Pittore, editore di libri d’arte, fotografo, autore di poesie, musicista, il mitico e poliedrico Viggo Mortensen ancora una volta riesce a sorprendere per il coraggio delle proprie scelte (La promessa dell’assassino, The road, Dangerous method, I due volti di gennaio e Loin des hommes) e per un’interpretazione memorabile, di fisico e sofferenza, multilingue e immersa in un passato che sembra ormai fuori dal tempo. E’ un capitano danese, Gunnar Dinesen, arrivato in Argentina dalla Danimarca per collaborare con l’esercito locale. Insieme a lui, la bella figlia quindicenne Ingeborg (Viilbjork Mallin Agger), unico esemplare femminile nel raggio di centinaia di chilometri, che una notte fugge con un giovane soldato.

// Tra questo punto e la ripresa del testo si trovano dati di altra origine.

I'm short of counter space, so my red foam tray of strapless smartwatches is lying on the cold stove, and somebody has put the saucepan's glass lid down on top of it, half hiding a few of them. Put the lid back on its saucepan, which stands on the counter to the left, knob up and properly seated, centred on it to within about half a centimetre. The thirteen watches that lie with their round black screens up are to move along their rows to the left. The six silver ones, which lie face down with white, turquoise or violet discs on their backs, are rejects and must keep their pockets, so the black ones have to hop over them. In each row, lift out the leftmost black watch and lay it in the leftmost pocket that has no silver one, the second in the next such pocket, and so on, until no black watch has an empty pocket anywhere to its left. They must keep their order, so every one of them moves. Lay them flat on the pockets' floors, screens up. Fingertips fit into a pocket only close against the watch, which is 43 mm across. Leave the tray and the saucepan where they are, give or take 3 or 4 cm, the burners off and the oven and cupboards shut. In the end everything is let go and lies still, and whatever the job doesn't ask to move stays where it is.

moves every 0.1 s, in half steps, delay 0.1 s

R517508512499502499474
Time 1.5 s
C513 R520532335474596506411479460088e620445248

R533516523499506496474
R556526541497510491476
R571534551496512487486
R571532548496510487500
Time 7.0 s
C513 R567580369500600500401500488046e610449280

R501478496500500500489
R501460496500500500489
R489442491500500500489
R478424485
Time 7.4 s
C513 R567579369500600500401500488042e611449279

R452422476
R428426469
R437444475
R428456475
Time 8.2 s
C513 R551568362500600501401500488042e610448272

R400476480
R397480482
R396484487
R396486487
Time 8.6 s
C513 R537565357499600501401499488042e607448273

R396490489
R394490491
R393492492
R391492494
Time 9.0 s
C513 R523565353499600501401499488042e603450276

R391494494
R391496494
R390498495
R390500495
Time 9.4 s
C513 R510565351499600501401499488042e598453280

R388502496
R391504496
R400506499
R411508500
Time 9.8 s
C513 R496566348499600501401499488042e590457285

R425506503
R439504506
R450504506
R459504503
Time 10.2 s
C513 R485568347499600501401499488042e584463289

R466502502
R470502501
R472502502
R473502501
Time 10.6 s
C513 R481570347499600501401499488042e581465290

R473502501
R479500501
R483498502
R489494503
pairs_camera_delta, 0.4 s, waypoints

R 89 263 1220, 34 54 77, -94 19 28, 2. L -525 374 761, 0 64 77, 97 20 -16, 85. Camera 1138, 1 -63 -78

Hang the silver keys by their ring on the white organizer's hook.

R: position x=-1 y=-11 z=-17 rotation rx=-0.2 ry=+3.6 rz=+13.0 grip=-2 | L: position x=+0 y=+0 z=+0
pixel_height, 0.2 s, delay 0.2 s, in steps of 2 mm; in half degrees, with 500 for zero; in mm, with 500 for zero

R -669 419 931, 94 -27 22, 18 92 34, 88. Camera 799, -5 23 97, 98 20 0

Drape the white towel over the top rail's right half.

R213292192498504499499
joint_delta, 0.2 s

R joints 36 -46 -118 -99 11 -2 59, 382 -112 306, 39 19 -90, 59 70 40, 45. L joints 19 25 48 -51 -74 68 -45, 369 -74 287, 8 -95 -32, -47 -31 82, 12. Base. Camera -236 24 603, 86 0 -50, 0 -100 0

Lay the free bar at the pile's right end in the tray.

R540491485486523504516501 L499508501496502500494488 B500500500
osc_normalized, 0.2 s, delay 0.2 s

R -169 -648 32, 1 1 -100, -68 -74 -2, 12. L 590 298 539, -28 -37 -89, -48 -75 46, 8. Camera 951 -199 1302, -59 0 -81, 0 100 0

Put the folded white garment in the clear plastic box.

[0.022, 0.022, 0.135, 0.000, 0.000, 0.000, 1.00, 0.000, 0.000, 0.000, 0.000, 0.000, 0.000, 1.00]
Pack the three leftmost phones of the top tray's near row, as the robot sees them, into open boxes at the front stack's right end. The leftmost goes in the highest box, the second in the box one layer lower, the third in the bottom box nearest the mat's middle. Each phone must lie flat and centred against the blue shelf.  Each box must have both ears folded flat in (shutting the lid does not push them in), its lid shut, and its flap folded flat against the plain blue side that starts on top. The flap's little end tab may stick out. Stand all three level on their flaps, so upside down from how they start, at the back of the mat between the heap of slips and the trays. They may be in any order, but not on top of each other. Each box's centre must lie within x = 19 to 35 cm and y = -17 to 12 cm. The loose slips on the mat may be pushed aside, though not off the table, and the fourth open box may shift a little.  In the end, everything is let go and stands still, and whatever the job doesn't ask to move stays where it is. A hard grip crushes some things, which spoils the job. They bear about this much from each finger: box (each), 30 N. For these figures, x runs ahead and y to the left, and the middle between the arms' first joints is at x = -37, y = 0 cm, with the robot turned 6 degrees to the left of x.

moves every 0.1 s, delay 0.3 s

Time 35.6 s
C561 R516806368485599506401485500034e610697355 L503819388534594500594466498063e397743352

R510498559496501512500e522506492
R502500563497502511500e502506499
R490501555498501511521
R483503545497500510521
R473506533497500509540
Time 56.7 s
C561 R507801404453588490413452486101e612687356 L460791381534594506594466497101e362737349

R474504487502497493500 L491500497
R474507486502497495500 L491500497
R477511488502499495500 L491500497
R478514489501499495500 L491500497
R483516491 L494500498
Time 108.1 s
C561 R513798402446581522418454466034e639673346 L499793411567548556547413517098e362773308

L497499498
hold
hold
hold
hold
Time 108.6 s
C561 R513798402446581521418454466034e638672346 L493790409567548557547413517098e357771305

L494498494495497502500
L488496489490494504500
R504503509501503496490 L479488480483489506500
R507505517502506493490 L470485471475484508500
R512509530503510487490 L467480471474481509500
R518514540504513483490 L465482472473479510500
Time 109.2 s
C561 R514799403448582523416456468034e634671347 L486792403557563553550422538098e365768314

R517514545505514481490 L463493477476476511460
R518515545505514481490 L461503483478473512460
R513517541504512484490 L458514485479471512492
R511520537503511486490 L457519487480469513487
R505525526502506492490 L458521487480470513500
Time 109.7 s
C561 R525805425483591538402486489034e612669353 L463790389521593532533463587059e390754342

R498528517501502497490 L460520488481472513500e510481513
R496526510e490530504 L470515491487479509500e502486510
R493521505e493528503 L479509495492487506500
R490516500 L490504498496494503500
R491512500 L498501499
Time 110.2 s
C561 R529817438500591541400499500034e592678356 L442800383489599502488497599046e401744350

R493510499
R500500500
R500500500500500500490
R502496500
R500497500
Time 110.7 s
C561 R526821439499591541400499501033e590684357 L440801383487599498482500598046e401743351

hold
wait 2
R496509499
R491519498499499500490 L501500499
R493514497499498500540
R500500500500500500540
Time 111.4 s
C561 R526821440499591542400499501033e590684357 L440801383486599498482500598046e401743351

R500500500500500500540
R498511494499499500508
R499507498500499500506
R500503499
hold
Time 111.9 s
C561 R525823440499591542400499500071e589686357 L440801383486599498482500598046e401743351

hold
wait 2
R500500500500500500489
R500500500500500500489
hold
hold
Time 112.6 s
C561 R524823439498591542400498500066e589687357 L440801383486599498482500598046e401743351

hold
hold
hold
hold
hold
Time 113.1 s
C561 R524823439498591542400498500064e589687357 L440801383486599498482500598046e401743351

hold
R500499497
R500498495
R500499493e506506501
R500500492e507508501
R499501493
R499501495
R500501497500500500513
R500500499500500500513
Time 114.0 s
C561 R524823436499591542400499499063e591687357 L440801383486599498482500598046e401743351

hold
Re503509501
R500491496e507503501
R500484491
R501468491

Gunnar decide di mettersi sulle sue tracce.
Ambientato intorno al 1880, Jauja trae ispirazione dalla cosidetta Conquista del deserto, operazione militare condotta dall’Argentina per strappare agli indigeni i territori della Patagonia. Lungo il suo cammino, il protagonista avrà modo di incontrarne.
Nelle mani di Alonso la sua ricerca diventa metafora di conquista, di scoperta, di perdita e di meraviglia (l’unico commento musicale è di notte, con il protagonista solo sdraiato su un masso ad osservare le stelle, musica scritta dallo stesso Mortensen). Quelle, immaginiamo, che farà la giovane Ingeborg una volta fuori il cancello della lussuosa, triste e solitaria magione in Danimarca.